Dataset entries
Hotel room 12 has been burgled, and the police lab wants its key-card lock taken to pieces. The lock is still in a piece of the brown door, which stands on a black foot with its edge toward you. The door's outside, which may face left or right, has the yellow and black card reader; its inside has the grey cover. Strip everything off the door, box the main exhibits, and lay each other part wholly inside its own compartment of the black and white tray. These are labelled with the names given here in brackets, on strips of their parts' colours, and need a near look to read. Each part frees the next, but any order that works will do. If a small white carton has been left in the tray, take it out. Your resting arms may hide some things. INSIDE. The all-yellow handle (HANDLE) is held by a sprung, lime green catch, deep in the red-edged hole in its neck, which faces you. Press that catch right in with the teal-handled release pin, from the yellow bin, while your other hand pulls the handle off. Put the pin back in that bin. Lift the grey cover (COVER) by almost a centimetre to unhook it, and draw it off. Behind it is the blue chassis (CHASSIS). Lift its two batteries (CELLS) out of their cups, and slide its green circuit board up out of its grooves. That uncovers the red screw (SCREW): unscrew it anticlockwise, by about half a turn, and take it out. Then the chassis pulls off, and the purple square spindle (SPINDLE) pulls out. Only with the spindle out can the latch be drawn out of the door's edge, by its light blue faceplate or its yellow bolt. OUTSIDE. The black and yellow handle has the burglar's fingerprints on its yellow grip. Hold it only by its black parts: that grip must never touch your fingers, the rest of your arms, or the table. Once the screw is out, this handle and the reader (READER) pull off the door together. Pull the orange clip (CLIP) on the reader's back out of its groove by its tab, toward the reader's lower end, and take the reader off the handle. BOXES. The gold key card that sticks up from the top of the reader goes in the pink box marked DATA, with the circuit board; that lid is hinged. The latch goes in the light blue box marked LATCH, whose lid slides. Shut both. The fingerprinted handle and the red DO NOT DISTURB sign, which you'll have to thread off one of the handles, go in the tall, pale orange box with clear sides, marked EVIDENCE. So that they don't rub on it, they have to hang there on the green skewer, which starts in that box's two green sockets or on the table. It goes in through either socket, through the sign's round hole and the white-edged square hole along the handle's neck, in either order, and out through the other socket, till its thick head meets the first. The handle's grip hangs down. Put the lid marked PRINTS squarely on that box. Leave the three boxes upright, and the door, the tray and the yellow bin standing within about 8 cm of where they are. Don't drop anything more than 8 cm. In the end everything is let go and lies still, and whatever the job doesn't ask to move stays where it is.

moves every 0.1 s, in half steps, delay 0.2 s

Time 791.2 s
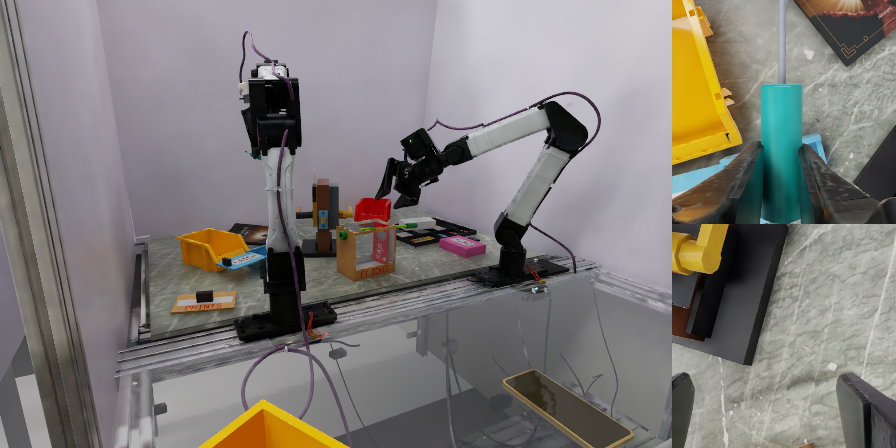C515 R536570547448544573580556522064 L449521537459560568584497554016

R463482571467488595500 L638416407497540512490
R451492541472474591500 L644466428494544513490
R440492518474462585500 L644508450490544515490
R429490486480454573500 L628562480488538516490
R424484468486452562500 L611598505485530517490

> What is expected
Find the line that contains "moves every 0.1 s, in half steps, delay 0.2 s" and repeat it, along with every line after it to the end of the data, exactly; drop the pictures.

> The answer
moves every 0.1 s, in half steps, delay 0.2 s

Time 791.2 s
C515 R536570547448544573580556522064 L449521537459560568584497554016

R463482571467488595500 L638416407497540512490
R451492541472474591500 L644466428494544513490
R440492518474462585500 L644508450490544515490
R429490486480454573500 L628562480488538516490
R424484468486452562500 L611598505485530517490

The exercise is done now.